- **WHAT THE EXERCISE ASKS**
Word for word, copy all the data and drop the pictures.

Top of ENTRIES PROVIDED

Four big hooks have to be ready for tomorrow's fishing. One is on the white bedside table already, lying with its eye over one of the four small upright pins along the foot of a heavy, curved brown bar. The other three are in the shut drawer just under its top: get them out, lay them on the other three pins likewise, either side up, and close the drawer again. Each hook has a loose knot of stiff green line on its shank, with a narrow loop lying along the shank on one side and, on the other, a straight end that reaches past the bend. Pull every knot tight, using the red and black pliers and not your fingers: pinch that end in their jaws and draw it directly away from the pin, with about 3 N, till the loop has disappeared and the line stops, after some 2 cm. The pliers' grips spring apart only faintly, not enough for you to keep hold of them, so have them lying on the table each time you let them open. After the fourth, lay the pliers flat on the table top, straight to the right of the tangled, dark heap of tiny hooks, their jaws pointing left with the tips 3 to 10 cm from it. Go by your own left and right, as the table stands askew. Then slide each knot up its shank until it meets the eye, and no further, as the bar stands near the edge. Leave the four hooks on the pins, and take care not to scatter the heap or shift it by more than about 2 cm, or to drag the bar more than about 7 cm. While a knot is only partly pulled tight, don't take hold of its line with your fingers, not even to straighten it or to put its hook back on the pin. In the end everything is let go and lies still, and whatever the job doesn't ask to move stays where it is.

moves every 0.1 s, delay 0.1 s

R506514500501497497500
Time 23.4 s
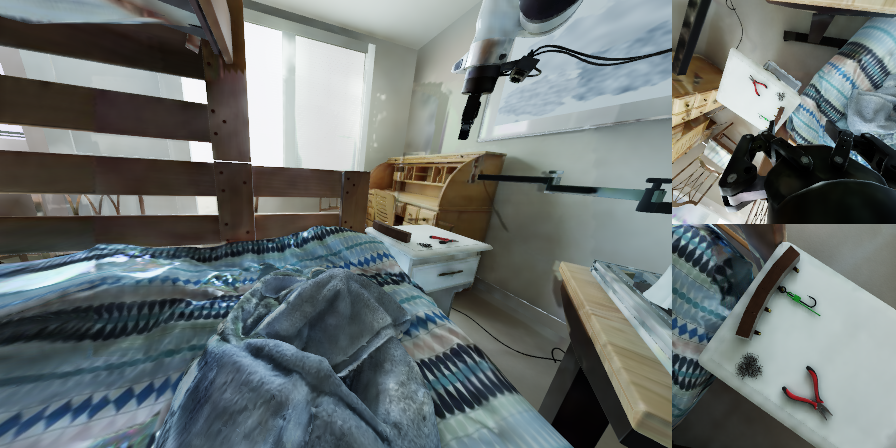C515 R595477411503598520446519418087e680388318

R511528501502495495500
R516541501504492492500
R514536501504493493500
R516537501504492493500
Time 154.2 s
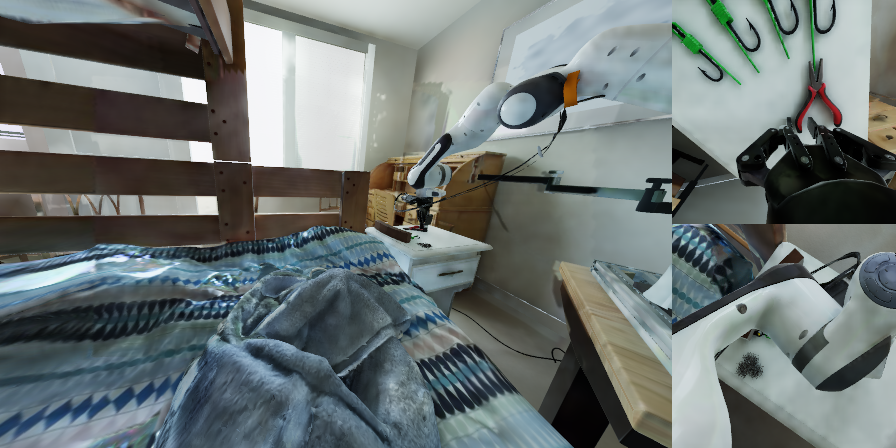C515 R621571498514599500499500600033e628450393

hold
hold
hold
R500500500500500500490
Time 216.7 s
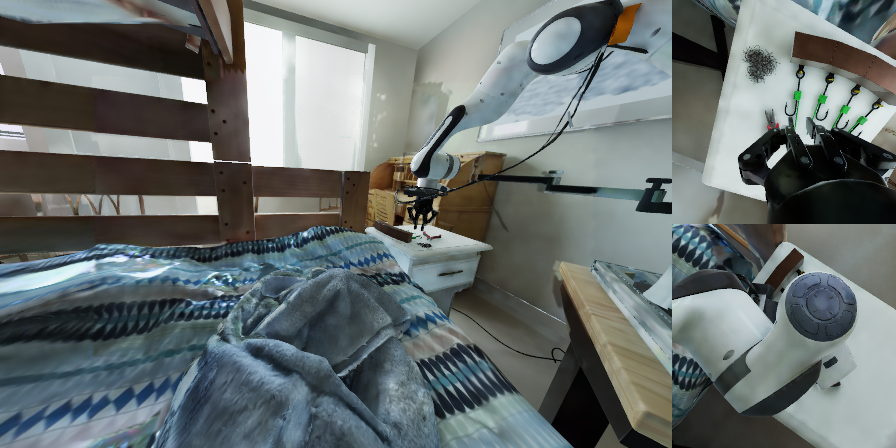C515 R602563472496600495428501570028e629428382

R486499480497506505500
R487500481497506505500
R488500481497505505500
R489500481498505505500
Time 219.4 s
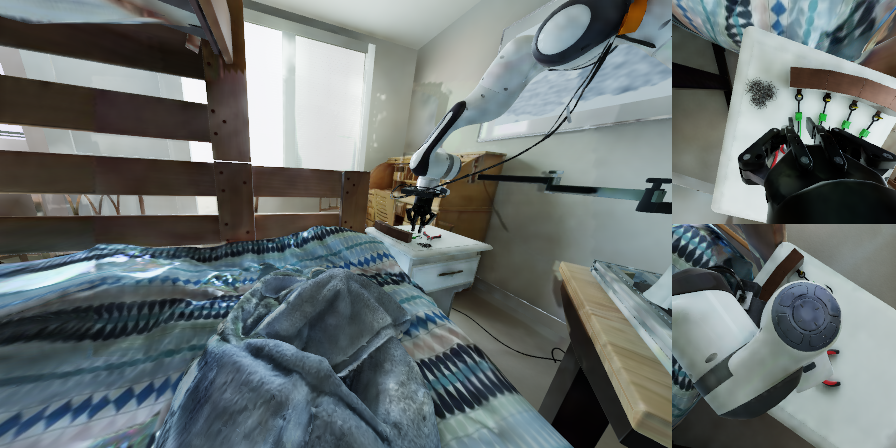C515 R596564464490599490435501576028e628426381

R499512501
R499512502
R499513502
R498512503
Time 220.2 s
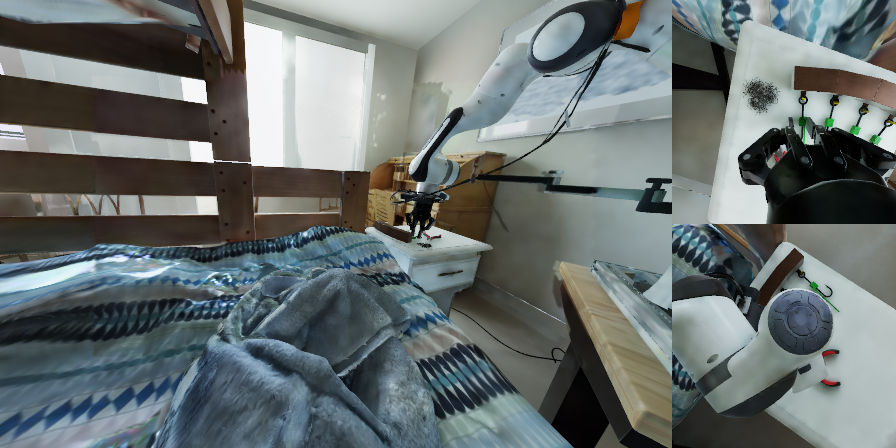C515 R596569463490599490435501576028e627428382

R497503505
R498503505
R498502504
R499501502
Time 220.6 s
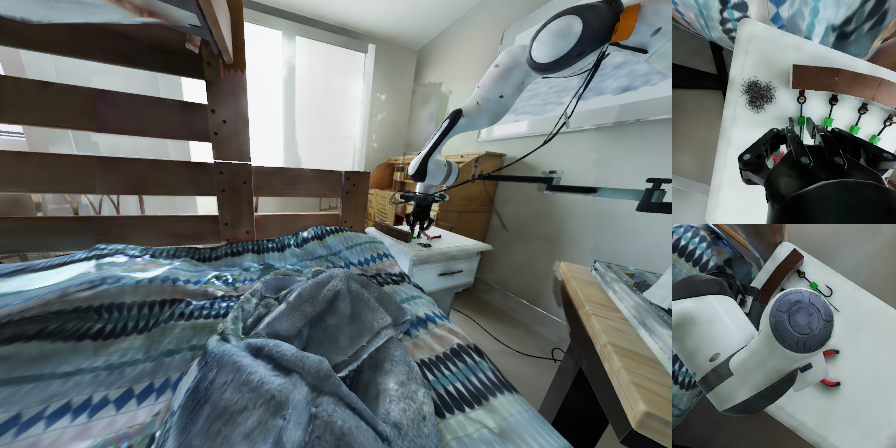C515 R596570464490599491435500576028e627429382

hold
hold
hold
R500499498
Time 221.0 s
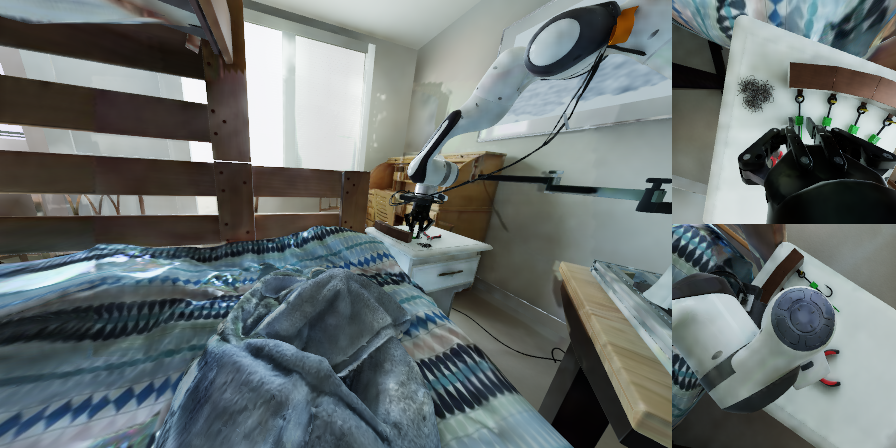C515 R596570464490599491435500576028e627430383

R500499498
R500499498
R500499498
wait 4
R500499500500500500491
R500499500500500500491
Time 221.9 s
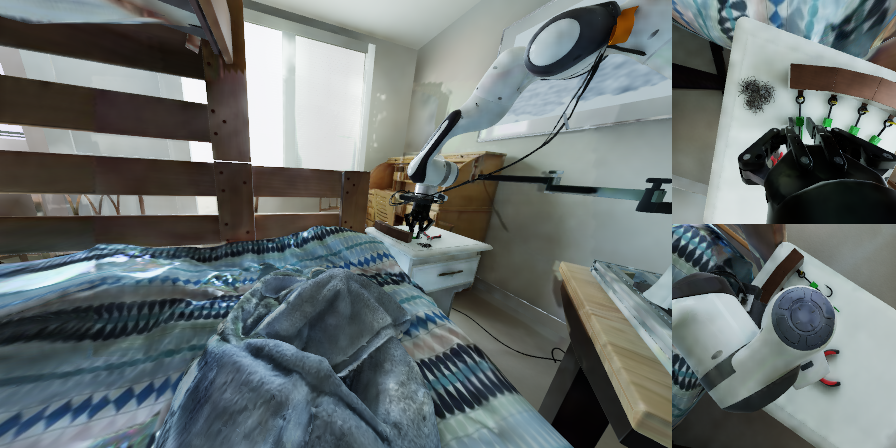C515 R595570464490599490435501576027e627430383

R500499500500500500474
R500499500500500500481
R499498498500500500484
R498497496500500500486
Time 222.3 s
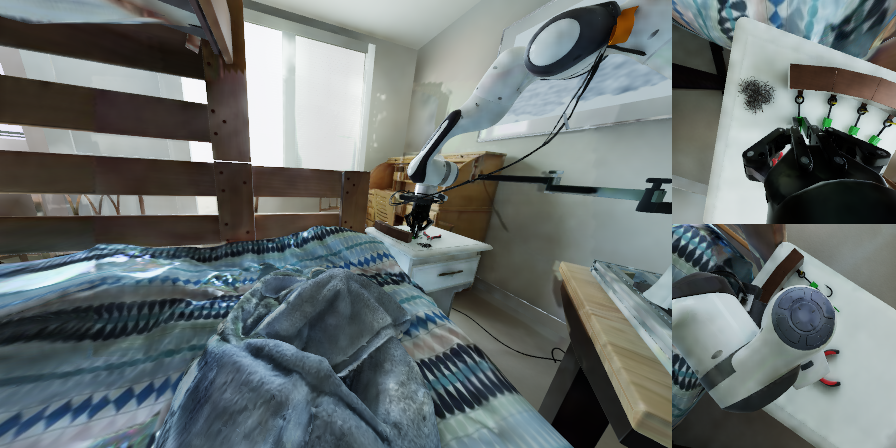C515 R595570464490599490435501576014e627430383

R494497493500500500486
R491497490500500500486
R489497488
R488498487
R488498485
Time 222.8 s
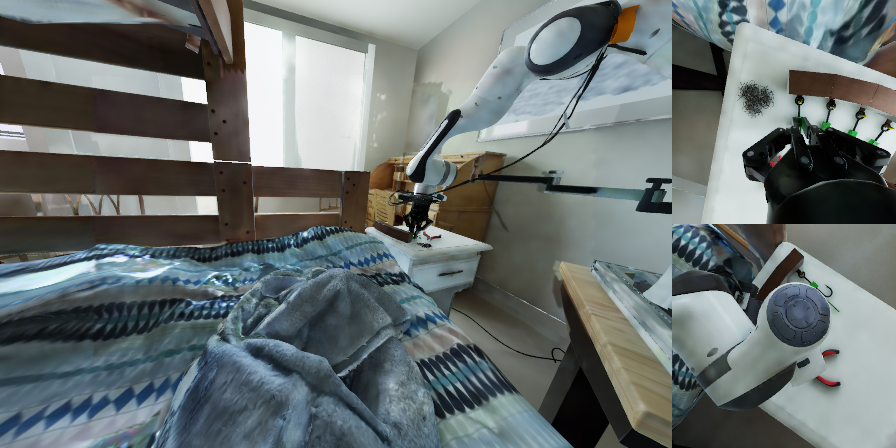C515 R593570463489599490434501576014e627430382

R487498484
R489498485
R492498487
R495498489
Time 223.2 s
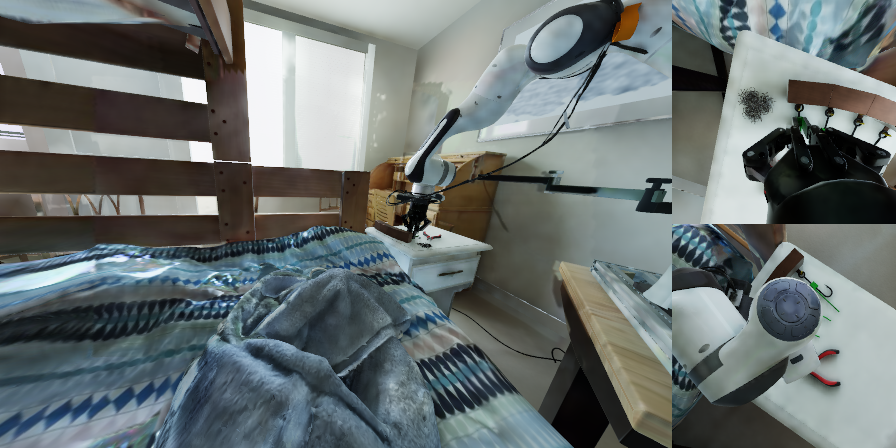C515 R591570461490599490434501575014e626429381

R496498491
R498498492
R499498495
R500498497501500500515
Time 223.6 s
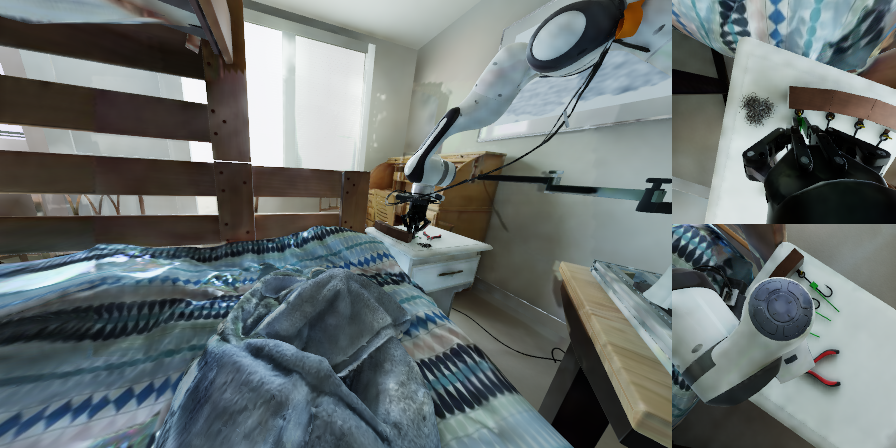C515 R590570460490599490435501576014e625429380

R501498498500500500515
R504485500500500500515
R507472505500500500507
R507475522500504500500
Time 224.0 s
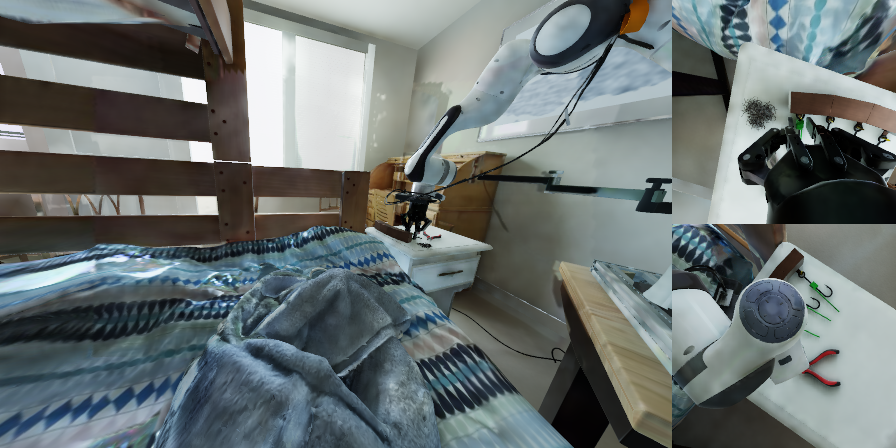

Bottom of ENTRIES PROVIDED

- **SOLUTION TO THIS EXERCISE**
Four big hooks have to be ready for tomorrow's fishing. One is on the white bedside table already, lying with its eye over one of the four small upright pins along the foot of a heavy, curved brown bar. The other three are in the shut drawer just under its top: get them out, lay them on the other three pins likewise, either side up, and close the drawer again. Each hook has a loose knot of stiff green line on its shank, with a narrow loop lying along the shank on one side and, on the other, a straight end that reaches past the bend. Pull every knot tight, using the red and black pliers and not your fingers: pinch that end in their jaws and draw it directly away from the pin, with about 3 N, till the loop has disappeared and the line stops, after some 2 cm. The pliers' grips spring apart only faintly, not enough for you to keep hold of them, so have them lying on the table each time you let them open. After the fourth, lay the pliers flat on the table top, straight to the right of the tangled, dark heap of tiny hooks, their jaws pointing left with the tips 3 to 10 cm from it. Go by your own left and right, as the table stands askew. Then slide each knot up its shank until it meets the eye, and no further, as the bar stands near the edge. Leave the four hooks on the pins, and take care not to scatter the heap or shift it by more than about 2 cm, or to drag the bar more than about 7 cm. While a knot is only partly pulled tight, don't take hold of its line with your fingers, not even to straighten it or to put its hook back on the pin. In the end everything is let go and lies still, and whatever the job doesn't ask to move stays where it is.

moves every 0.1 s, delay 0.1 s

R506514500501497497500
Time 23.4 s
C515 R595477411503598520446519418087e680388318

R511528501502495495500
R516541501504492492500
R514536501504493493500
R516537501504492493500
Time 154.2 s
C515 R621571498514599500499500600033e628450393

hold
hold
hold
R500500500500500500490
Time 216.7 s
C515 R602563472496600495428501570028e629428382

R486499480497506505500
R487500481497506505500
R488500481497505505500
R489500481498505505500
Time 219.4 s
C515 R596564464490599490435501576028e628426381

R499512501
R499512502
R499513502
R498512503
Time 220.2 s
C515 R596569463490599490435501576028e627428382

R497503505
R498503505
R498502504
R499501502
Time 220.6 s
C515 R596570464490599491435500576028e627429382

hold
hold
hold
R500499498
Time 221.0 s
C515 R596570464490599491435500576028e627430383

R500499498
R500499498
R500499498
wait 4
R500499500500500500491
R500499500500500500491
Time 221.9 s
C515 R595570464490599490435501576027e627430383

R500499500500500500474
R500499500500500500481
R499498498500500500484
R498497496500500500486
Time 222.3 s
C515 R595570464490599490435501576014e627430383

R494497493500500500486
R491497490500500500486
R489497488
R488498487
R488498485
Time 222.8 s
C515 R593570463489599490434501576014e627430382

R487498484
R489498485
R492498487
R495498489
Time 223.2 s
C515 R591570461490599490434501575014e626429381

R496498491
R498498492
R499498495
R500498497501500500515
Time 223.6 s
C515 R590570460490599490435501576014e625429380

R501498498500500500515
R504485500500500500515
R507472505500500500507
R507475522500504500500
Time 224.0 s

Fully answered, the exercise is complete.